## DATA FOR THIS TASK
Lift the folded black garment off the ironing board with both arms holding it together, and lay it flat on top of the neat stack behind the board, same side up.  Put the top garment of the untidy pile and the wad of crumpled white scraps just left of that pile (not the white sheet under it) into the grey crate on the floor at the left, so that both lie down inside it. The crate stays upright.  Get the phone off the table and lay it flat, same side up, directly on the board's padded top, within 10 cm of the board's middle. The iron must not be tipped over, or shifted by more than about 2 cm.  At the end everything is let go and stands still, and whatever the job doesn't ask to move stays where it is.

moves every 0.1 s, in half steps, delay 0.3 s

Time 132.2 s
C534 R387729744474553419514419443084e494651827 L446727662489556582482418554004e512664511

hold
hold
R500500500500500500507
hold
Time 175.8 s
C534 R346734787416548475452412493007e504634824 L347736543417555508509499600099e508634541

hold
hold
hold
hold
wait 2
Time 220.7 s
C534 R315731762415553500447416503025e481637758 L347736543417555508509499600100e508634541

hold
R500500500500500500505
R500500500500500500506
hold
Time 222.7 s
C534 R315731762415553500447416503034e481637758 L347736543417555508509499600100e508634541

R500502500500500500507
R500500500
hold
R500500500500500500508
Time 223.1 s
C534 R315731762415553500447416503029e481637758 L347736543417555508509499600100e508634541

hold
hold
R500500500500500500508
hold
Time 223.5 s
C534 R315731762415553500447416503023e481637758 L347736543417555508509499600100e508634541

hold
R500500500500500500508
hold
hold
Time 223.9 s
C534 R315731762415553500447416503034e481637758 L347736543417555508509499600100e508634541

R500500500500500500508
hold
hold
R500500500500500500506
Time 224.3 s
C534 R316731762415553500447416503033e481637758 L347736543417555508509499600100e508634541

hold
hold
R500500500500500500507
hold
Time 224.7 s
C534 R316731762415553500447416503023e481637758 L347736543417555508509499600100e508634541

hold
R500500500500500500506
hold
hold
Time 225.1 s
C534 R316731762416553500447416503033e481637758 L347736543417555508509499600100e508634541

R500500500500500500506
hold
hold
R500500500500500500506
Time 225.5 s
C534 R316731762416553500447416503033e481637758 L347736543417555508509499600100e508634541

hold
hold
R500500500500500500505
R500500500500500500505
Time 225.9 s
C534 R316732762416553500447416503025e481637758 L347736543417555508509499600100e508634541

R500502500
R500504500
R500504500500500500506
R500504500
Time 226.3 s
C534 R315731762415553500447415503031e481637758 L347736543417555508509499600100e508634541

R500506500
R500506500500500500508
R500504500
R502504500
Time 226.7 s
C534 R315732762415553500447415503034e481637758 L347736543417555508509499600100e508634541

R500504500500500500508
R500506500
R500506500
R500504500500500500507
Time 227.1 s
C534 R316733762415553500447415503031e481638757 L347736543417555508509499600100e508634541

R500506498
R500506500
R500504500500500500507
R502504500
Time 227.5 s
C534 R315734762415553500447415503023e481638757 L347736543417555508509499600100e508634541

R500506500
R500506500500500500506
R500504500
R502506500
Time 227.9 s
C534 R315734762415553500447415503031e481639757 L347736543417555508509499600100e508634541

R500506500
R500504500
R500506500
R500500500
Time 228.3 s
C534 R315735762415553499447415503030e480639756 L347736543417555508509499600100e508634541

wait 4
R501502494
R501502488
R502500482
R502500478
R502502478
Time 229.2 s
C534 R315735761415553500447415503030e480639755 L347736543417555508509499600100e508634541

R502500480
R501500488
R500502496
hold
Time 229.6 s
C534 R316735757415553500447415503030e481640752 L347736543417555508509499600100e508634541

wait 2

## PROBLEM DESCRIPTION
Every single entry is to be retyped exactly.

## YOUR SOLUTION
Lift the folded black garment off the ironing board with both arms holding it together, and lay it flat on top of the neat stack behind the board, same side up.  Put the top garment of the untidy pile and the wad of crumpled white scraps just left of that pile (not the white sheet under it) into the grey crate on the floor at the left, so that both lie down inside it. The crate stays upright.  Get the phone off the table and lay it flat, same side up, directly on the board's padded top, within 10 cm of the board's middle. The iron must not be tipped over, or shifted by more than about 2 cm.  At the end everything is let go and stands still, and whatever the job doesn't ask to move stays where it is.

moves every 0.1 s, in half steps, delay 0.3 s

Time 132.2 s
C534 R387729744474553419514419443084e494651827 L446727662489556582482418554004e512664511

hold
hold
R500500500500500500507
hold
Time 175.8 s
C534 R346734787416548475452412493007e504634824 L347736543417555508509499600099e508634541

hold
hold
hold
hold
wait 2
Time 220.7 s
C534 R315731762415553500447416503025e481637758 L347736543417555508509499600100e508634541

hold
R500500500500500500505
R500500500500500500506
hold
Time 222.7 s
C534 R315731762415553500447416503034e481637758 L347736543417555508509499600100e508634541

R500502500500500500507
R500500500
hold
R500500500500500500508
Time 223.1 s
C534 R315731762415553500447416503029e481637758 L347736543417555508509499600100e508634541

hold
hold
R500500500500500500508
hold
Time 223.5 s
C534 R315731762415553500447416503023e481637758 L347736543417555508509499600100e508634541

hold
R500500500500500500508
hold
hold
Time 223.9 s
C534 R315731762415553500447416503034e481637758 L347736543417555508509499600100e508634541

R500500500500500500508
hold
hold
R500500500500500500506
Time 224.3 s
C534 R316731762415553500447416503033e481637758 L347736543417555508509499600100e508634541

hold
hold
R500500500500500500507
hold
Time 224.7 s
C534 R316731762415553500447416503023e481637758 L347736543417555508509499600100e508634541

hold
R500500500500500500506
hold
hold
Time 225.1 s
C534 R316731762416553500447416503033e481637758 L347736543417555508509499600100e508634541

R500500500500500500506
hold
hold
R500500500500500500506
Time 225.5 s
C534 R316731762416553500447416503033e481637758 L347736543417555508509499600100e508634541

hold
hold
R500500500500500500505
R500500500500500500505
Time 225.9 s
C534 R316732762416553500447416503025e481637758 L347736543417555508509499600100e508634541

R500502500
R500504500
R500504500500500500506
R500504500
Time 226.3 s
C534 R315731762415553500447415503031e481637758 L347736543417555508509499600100e508634541

R500506500
R500506500500500500508
R500504500
R502504500
Time 226.7 s
C534 R315732762415553500447415503034e481637758 L347736543417555508509499600100e508634541

R500504500500500500508
R500506500
R500506500
R500504500500500500507
Time 227.1 s
C534 R316733762415553500447415503031e481638757 L347736543417555508509499600100e508634541

R500506498
R500506500
R500504500500500500507
R502504500
Time 227.5 s
C534 R315734762415553500447415503023e481638757 L347736543417555508509499600100e508634541

R500506500
R500506500500500500506
R500504500
R502506500
Time 227.9 s
C534 R315734762415553500447415503031e481639757 L347736543417555508509499600100e508634541

R500506500
R500504500
R500506500
R500500500
Time 228.3 s
C534 R315735762415553499447415503030e480639756 L347736543417555508509499600100e508634541

wait 4
R501502494
R501502488
R502500482
R502500478
R502502478
Time 229.2 s
C534 R315735761415553500447415503030e480639755 L347736543417555508509499600100e508634541

R502500480
R501500488
R500502496
hold
Time 229.6 s
C534 R316735757415553500447415503030e481640752 L347736543417555508509499600100e508634541

wait 2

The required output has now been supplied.